Until about a year and a half ago, I despised running and only did it when I was at a loss for another form of exercise (i.e. traveling and no gym was around). In the past 18 months, I became motivated to push myself mentally and physically and learn what this whole “competition” thing is really about. So I started slowly and did a few 5Ks until I worked up to running the Peachtree Road Race this summer (10K). About two months before the half marathon, I literally had a breakdown after a 6-mile run, disappointed in myself and feeling stupid for ever trying to be the athlete I wasn’t.
That’s when I realized that this emotion I was feeling was exactly what I was looking for. That competition against myself and my body. So I said screw it and continued with training until the big day came when I actually finished. I thought I would cry when I crossed the finish line, but I didn’t. Instead I was too busy looking for my friends, downing water and wondering “am I going to vomit if I eat this muffin they are handing me?”
Point of it is that I had fun. And loved it. And want to do 20 more. And hell, maybe even a full marathon in the next few years. The adrenaline that kicks in is maybe the best feeling in the world.
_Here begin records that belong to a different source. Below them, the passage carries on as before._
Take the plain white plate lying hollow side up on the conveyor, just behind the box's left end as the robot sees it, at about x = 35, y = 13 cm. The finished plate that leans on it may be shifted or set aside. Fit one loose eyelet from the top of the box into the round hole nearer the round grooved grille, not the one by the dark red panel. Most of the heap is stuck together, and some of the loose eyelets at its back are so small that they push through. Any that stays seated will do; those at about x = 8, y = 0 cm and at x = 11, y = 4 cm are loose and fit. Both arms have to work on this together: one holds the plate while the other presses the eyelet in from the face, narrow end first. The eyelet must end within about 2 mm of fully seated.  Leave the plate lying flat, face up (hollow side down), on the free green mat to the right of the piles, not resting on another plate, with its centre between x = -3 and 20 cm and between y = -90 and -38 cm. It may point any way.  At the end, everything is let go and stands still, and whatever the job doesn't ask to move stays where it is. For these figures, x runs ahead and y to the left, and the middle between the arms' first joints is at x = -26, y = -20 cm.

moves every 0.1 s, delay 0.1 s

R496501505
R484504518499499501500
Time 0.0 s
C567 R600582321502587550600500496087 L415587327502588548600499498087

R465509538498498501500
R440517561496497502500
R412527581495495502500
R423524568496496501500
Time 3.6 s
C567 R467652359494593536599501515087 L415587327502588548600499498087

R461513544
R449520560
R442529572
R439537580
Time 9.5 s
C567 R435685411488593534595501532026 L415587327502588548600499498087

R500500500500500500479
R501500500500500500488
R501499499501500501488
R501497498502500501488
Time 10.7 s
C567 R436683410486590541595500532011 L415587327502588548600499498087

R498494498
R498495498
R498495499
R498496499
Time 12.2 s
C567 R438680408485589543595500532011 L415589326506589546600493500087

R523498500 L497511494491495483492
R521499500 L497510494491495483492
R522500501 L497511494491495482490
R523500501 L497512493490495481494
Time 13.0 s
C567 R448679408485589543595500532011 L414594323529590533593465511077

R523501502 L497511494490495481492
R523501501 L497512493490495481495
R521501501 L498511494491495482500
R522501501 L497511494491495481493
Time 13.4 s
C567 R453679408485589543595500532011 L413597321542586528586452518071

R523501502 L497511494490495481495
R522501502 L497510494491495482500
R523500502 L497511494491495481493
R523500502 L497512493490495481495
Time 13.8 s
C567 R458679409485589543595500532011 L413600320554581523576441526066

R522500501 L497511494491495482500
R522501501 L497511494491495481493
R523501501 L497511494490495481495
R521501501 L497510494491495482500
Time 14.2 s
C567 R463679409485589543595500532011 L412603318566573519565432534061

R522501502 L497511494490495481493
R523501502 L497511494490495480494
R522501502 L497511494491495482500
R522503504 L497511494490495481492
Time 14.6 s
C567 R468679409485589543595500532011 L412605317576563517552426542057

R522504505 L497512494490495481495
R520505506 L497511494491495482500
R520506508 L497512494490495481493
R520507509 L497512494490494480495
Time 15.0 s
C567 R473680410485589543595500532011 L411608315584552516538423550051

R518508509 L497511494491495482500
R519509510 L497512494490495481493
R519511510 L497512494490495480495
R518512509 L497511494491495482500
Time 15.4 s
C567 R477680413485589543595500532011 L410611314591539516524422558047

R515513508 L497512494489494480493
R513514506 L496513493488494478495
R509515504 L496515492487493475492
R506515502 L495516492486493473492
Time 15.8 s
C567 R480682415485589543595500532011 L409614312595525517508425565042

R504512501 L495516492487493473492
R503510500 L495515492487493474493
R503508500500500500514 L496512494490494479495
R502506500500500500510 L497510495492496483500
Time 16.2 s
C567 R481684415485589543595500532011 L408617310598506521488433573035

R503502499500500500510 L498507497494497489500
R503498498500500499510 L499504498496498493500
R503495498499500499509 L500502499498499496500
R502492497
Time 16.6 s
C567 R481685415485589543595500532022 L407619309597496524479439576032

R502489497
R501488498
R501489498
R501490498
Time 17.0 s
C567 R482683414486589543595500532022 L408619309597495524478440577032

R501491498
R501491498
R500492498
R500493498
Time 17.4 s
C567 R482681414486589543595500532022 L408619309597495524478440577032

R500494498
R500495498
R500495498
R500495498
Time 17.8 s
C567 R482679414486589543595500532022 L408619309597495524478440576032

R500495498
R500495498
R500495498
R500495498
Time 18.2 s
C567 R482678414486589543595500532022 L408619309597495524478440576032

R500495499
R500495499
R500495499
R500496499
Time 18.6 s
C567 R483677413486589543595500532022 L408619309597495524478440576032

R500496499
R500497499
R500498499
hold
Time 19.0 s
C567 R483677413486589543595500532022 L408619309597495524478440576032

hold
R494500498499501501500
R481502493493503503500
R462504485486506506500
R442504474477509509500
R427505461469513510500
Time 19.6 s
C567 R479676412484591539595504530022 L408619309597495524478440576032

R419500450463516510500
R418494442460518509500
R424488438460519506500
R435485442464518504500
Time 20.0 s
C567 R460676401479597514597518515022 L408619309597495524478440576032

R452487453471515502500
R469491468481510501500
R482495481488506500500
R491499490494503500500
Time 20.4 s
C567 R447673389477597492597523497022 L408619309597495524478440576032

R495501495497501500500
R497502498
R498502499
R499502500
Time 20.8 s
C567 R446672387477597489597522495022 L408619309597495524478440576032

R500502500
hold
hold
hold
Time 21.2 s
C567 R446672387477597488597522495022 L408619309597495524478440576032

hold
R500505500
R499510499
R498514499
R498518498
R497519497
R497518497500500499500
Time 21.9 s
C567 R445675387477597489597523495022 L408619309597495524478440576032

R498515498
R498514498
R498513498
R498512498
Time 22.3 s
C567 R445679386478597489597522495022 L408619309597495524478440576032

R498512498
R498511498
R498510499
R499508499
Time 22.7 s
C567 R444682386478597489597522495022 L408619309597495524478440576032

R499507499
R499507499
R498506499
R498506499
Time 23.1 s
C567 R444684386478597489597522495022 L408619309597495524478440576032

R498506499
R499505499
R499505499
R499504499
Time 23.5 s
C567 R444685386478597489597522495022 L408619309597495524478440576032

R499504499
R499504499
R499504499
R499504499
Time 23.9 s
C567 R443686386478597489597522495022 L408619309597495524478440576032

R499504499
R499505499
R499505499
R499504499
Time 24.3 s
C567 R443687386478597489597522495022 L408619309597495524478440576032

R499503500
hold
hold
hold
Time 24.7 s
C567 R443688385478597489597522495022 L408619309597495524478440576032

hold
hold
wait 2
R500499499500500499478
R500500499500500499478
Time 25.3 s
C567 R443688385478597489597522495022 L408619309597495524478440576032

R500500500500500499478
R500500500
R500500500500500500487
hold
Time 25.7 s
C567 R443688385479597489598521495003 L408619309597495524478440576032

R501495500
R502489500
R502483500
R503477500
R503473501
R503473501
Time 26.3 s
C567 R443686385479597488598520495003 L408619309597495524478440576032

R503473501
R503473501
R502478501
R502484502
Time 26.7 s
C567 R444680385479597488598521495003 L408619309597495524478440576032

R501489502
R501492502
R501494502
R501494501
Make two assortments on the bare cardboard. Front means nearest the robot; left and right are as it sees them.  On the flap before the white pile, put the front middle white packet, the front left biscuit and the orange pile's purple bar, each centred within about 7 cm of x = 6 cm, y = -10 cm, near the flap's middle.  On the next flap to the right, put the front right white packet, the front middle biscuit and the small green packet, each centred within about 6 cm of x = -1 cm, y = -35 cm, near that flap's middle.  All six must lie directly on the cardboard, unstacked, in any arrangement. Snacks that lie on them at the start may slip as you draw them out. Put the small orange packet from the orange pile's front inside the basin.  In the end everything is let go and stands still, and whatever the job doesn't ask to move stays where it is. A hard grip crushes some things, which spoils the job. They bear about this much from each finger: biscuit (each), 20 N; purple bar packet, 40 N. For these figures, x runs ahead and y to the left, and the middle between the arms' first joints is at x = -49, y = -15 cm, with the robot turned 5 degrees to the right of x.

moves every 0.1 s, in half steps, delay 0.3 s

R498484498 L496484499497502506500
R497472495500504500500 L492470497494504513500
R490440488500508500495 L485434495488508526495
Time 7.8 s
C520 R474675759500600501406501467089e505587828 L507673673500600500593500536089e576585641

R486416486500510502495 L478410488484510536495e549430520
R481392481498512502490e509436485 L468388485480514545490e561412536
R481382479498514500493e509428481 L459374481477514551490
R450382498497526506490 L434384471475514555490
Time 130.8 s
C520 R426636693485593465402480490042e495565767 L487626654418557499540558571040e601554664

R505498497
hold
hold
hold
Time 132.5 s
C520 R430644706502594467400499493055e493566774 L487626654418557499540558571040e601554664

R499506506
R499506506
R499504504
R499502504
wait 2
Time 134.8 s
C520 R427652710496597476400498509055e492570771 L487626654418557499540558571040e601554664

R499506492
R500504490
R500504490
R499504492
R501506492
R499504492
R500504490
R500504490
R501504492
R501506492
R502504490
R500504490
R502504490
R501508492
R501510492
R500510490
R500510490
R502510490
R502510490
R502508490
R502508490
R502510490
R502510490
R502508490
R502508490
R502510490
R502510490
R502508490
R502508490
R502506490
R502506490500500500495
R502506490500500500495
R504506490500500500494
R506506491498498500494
I’m not blind to the fact that more and more people are running. That it’s no longer an exclusive thing anymore. It seems like every time I get on Facebook, someone else just posted about the half marathon or 10K they just completed. So even though I may not be a part of this special club, I can honestly say that I surprised myself in actually doing something athletic for once, literally once, in my life. What’s next on the bucket list? That’s yet to be determined. But I’ll let you know.